The rest of their sporadic incarnations have placed them variously as the grandfathers of prog, hard jazz-rockers, math rock (slightly more listenable than John McLaughlin and the Mahavishnas, art rock and a fusion of it all. At the same time.

Their best period for me was 1974-75. Already on their 6th line up from 1969, the band slowly became a trio (with returning guest spots from previous members) and this slow contraction brought forth an unofficial trilogy that started with “Larks’ Tongues in Aspic”, moving through “Starless and Bible Black” and culminating in “Red”. This is a band shrinking in size and growing in power, slowly stripping away the whimsy and grasping the harder, louder and grungy edge of rock. There is barely a hint of jazz rock left by the time you hit Red, yet there are echoes of themes all the way through.

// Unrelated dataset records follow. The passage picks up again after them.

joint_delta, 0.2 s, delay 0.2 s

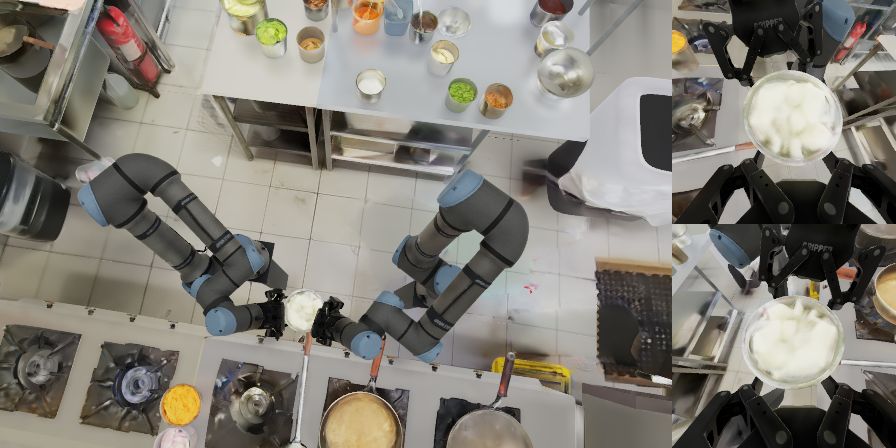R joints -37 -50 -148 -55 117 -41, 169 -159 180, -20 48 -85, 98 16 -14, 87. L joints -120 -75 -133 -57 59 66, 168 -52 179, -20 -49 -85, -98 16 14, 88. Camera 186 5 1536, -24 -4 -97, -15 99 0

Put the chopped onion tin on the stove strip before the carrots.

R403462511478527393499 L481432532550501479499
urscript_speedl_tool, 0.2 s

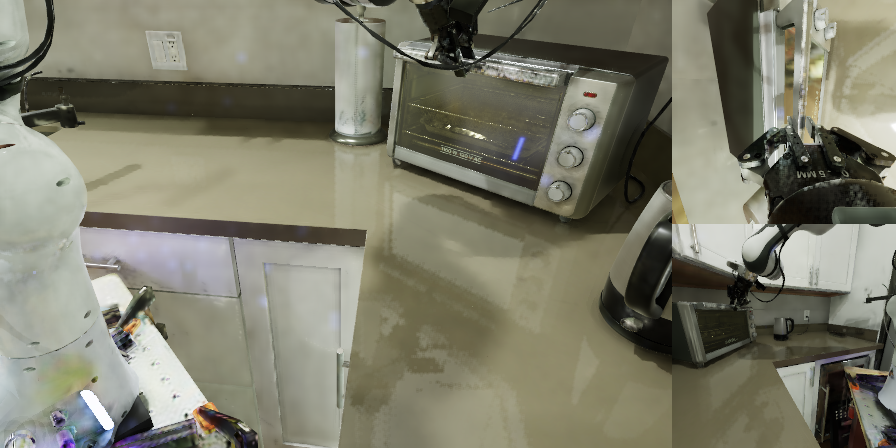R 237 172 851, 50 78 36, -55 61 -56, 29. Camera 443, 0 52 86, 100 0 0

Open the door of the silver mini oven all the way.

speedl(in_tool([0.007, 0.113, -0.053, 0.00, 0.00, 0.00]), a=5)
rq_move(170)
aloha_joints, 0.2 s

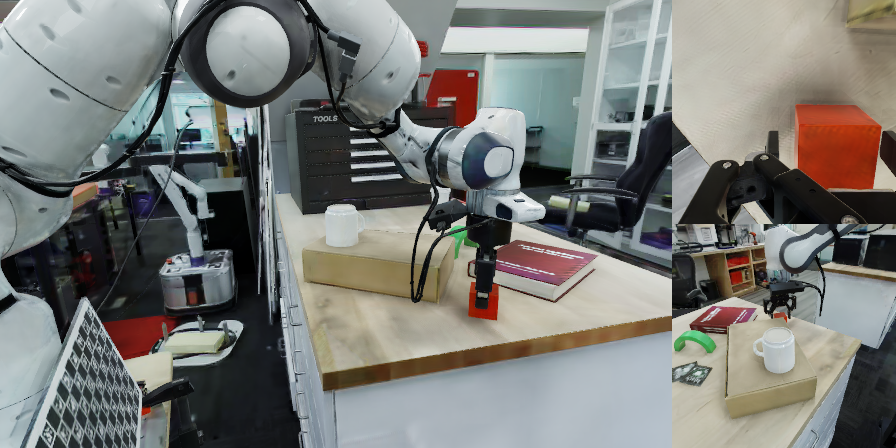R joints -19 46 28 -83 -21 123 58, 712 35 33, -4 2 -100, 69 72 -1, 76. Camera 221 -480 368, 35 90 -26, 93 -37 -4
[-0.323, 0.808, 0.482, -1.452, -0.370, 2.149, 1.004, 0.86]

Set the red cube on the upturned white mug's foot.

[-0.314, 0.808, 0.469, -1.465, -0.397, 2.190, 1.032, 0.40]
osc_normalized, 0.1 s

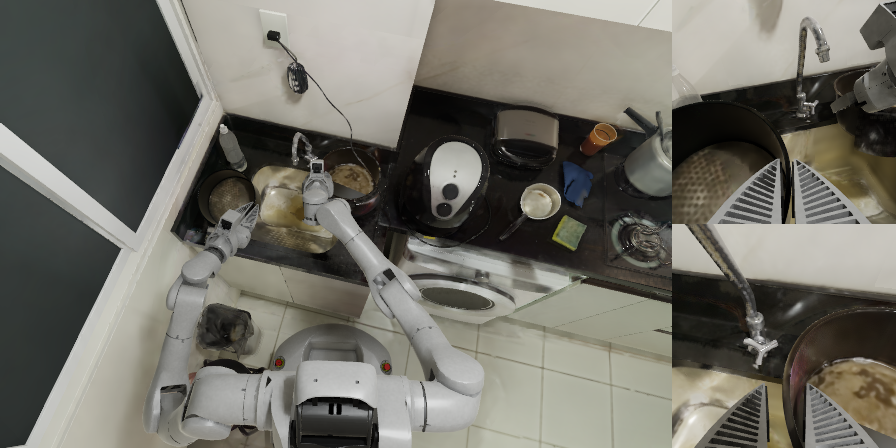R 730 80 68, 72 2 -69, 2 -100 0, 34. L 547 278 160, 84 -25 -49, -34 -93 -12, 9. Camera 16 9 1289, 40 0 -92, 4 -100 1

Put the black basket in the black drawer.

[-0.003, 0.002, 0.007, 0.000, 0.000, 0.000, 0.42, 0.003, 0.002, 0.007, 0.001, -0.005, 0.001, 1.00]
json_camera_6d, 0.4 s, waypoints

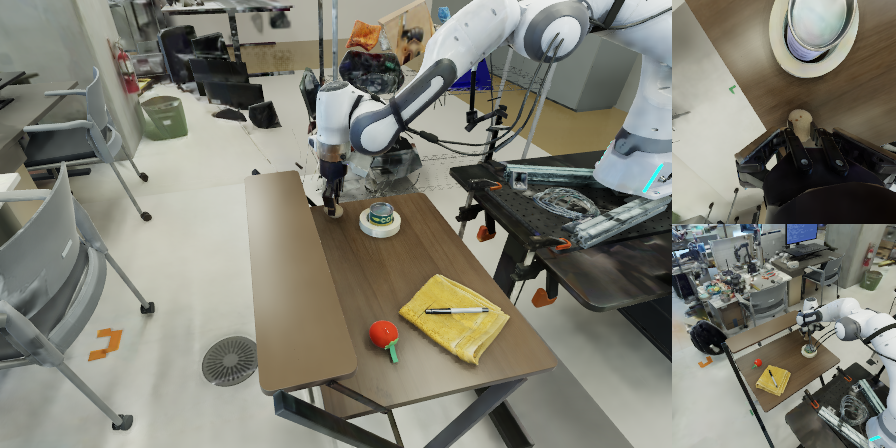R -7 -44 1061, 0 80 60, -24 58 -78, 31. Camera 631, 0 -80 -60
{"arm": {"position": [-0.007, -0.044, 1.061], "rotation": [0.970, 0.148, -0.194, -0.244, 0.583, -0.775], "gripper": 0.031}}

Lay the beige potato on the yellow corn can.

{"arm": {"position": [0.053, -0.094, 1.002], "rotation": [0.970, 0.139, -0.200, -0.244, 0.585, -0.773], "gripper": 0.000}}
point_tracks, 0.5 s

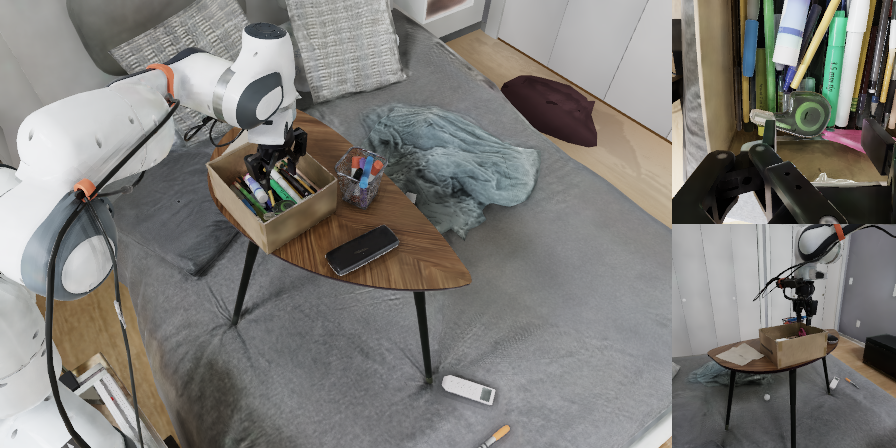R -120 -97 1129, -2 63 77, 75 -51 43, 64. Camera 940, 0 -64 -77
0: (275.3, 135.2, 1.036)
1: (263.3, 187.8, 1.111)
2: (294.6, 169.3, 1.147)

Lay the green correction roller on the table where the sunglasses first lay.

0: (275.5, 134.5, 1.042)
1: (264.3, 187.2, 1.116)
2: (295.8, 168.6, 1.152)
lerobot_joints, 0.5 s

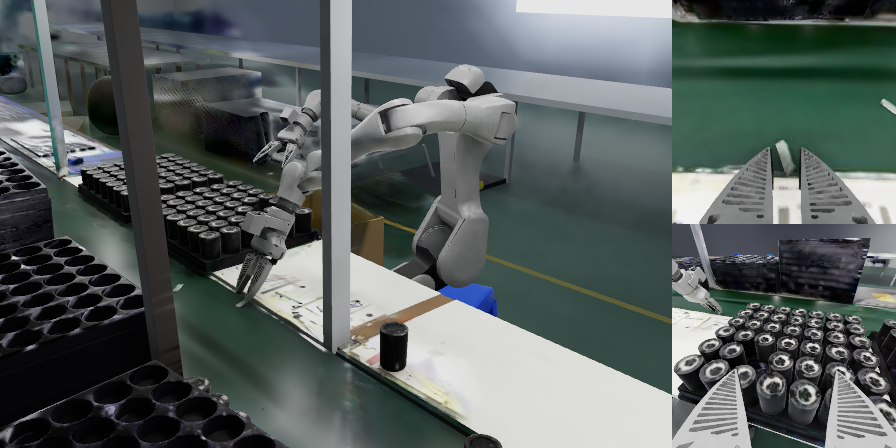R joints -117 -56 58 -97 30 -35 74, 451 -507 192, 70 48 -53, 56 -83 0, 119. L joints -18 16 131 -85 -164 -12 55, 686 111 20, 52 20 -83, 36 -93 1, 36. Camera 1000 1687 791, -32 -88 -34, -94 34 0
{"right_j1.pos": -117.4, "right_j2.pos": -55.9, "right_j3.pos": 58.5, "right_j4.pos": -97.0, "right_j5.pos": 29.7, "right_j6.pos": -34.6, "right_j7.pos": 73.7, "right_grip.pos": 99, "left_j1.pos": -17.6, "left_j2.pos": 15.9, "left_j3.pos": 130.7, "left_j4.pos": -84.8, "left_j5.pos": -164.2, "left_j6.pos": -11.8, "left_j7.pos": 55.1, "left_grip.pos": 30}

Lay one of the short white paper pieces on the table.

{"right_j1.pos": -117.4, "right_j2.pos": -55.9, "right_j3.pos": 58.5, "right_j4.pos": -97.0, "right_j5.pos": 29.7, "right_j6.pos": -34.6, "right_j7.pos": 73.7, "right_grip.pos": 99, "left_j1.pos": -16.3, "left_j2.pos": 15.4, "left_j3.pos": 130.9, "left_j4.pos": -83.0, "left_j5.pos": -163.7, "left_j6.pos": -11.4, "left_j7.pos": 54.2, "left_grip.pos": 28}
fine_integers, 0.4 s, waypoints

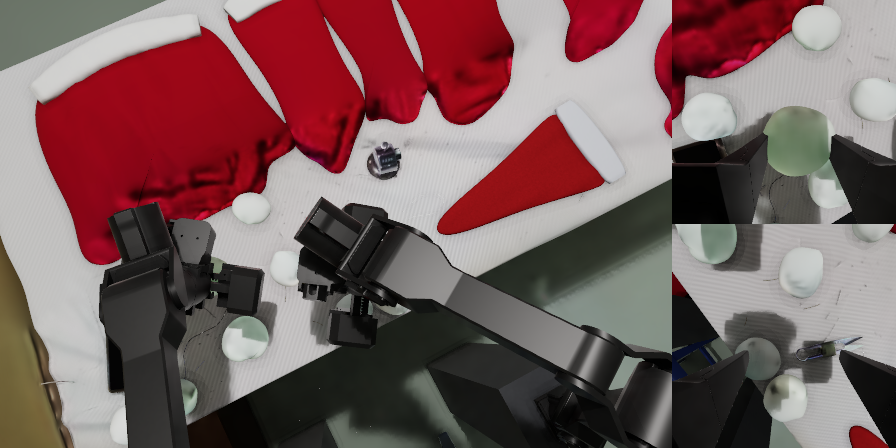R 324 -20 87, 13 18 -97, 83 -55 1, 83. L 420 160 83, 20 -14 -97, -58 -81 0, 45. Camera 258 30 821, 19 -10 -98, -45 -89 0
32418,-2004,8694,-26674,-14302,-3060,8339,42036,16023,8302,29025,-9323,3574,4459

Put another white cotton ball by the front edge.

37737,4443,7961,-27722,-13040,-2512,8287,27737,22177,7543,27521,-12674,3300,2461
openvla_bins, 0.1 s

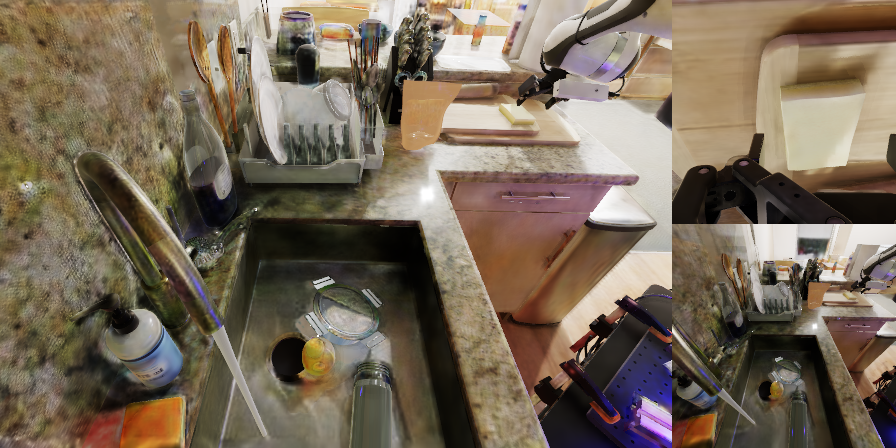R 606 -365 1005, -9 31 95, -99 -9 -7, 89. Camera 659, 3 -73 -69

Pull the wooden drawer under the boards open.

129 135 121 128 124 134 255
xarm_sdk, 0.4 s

In the early 90s the name reappeared for a short period as a six-piece. But not any ordinary six-piece rock band. This was a band that played as two trios on stage at the same time, playing complex music around competing motifs that came together at intervals to combine into something greater before separating again.

It was a grand experiment and it proved too much after a couple of years and a gruelling tour or two. Listen to “Thrak” on headphones. You get one trio in each ear. It’s incredible and it must have been murder to achieve.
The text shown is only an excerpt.